My Turn: Let’s not act like victims of new state taxes

  • By Rich Moniak
  • Sunday, February 19, 2017 3:29am
  • Opinion

“I guarantee everybody in Alaska will find something about this plan they don’t particularly care for,” Gov. Bill Walker said when he unveiled his proposal to tackle the state’s fiscal crisis. Now, 14 months later, with the Legislature poised to pass some new tax measures, those voices are making themselves heard. Instead of harmony in the chorus of complaints though, everyone is fending for themselves.

Let’s start with the oil industry. “We are looking for stability and durability,” said Kara Moriarty, president and CEO of the Alaska Oil &Gas Association (AOGA), in response to House Bill 111. If passed, the bill would establish a minimum tax that cannot be reduced by credits and raises the oil industry’s production tax from 4 to 5 percent.

Complaining about oil tax stability seems reasonable given how often it’s changed over the last decade. But the real instability for the industry is the roller coaster that crude oil prices began to ride 35 years ago. In just over six months in 1973, it jumped 250 percent before leveling off around $55 per barrel. Then in June 1980, it rose to $115 before racing downhill to under $30 per barrel.

The most recent precipitous dive is what put Alaska on the fiscal cliff. It started not long after industry backed oil tax reform was signed into law. Despite claims that it would fill the pipeline, investments and jobs on the North Slope paralleled the fall in oil prices. And still, Conoco Philips earned $233 million in Alaska last year, while globally ExxonMobil realized almost $8 billion in profits.

The lesson here is obvious. HB 111 won’t chase big oil out of the state because the primary driver of industry investments is the price of oil, not tax policy.

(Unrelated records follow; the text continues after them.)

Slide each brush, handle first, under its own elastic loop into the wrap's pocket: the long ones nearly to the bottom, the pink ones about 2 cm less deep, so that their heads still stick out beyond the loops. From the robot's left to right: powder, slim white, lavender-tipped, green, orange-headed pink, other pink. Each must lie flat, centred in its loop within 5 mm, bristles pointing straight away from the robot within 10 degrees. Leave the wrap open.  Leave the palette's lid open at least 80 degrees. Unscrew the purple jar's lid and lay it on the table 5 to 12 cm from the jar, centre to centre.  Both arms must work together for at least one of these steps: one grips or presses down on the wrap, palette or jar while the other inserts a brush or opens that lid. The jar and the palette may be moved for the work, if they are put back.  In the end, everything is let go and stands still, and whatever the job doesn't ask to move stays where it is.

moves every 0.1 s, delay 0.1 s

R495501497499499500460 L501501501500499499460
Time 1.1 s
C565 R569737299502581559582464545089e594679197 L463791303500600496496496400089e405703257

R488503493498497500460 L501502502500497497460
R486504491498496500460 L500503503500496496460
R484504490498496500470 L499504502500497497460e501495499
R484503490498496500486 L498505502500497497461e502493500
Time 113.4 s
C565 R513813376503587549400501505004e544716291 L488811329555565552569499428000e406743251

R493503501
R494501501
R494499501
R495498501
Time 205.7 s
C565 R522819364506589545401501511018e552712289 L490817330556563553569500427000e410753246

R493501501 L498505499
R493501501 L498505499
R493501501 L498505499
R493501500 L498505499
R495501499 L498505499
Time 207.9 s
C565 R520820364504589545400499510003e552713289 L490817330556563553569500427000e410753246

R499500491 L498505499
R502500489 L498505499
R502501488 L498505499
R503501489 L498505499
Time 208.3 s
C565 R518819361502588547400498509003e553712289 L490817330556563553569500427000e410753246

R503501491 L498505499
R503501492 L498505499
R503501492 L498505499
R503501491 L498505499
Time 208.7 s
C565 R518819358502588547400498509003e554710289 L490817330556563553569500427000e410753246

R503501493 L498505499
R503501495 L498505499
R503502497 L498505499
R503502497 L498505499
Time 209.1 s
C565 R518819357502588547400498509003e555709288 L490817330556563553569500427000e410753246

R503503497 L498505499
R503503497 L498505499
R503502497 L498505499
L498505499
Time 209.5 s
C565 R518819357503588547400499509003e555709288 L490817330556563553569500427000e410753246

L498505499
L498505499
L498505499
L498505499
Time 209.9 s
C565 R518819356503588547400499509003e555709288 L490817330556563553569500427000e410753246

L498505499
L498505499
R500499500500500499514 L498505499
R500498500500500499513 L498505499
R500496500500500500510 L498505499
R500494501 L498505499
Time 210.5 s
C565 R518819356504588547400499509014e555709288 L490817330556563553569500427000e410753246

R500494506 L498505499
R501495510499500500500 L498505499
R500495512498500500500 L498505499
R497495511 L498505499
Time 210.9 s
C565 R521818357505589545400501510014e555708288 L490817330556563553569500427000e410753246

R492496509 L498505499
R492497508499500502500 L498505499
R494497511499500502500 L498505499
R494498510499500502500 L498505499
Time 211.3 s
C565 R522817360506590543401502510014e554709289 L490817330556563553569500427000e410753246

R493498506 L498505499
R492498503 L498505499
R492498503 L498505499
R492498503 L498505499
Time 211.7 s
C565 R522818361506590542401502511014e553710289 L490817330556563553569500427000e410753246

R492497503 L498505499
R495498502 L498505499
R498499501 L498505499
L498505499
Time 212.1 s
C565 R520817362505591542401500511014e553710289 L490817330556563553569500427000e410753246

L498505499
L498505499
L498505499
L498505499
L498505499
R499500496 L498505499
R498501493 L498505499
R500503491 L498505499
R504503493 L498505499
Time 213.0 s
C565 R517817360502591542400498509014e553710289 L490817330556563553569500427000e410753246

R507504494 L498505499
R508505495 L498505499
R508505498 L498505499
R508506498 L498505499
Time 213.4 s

On the consumer side of oil is Alaska’s motor fuel tax. Right now it’s the lowest in the nation and four times lower than the national average. Gov. Walker has proposed tripling it and putting the money raised into a fund dedicated to road, airport and marine highway projects. It’s a user tax similar to the Federal Highway Trust Fund where the national gas tax is deposited. Even a taxaphobic like Senate President Pete Kelly, R-Fairbanks, can support that idea.

But Alaska Airlines, Delta Airlines and UPS are all complaining they’ll be subsidizing work at smaller airports which they don’t use. It’s a reasonable argument. But then again, every tax supports some kind of subsidy on the other side. And like the oil industry, the volatility of oil prices impacts their operations much more than a fixed fuel tax of less than 20 cents per gallon.

This tax would also hit us all the fuel pump. And Rep. Colleen Sullivan-Leonard, R-Wasilla, thinks her constituents will be disproportionately burdened because so many have jobs in Anchorage. For a vehicle that gets 20 miles per gallon, that 90-mile round trip translates to about $15 per month in new taxes, or two to three times more than the average driver.

The flip side of her argument is that by driving more, Mat-Su commuters cause more wear and tear of the road system than the average driver. So if it’s a user tax to fund road maintenance, they should pay more than most of us.

Either way, it’ll be a lot easier to pay 16 cents per gallon more in taxes then when a gallon of gas was selling at more than $4 per gallon. And it’s not a big enough tax increase to cause anyone to move down south.

There are other reasons some Alaskans might be pushed in that direction. According to the Alaska Trust Company (ATC), attorneys, accountants, managers and their assistances could lose their jobs if the state imposes an income tax on all trusts administered here. Most of those belong to non-Alaskan residents. If that tax shelter is eliminated, ATC warns, “those trusts will leave the state and virtually no tax will be collected. It will cause individuals who work here to lose their jobs and they too will leave, meaning Alaska will not be able to impose an income tax on them.”

That’s just a sampling of objections that legislators are hearing. Spreading the pain gives everyone an equal opportunity to be a victim. It may be a popular role to play right now, but it’s not at all flattering.

A better approach is to be thankful for the decades in which we’ve been the lowest taxed people in the country. And even if that long run is coming to end, it doesn’t change the fact that Alaska is the most remarkable place in America to live.

 


 

Rich Moniak is a Juneau resident and retired civil engineer with more than 25 years of experience working in the public sector.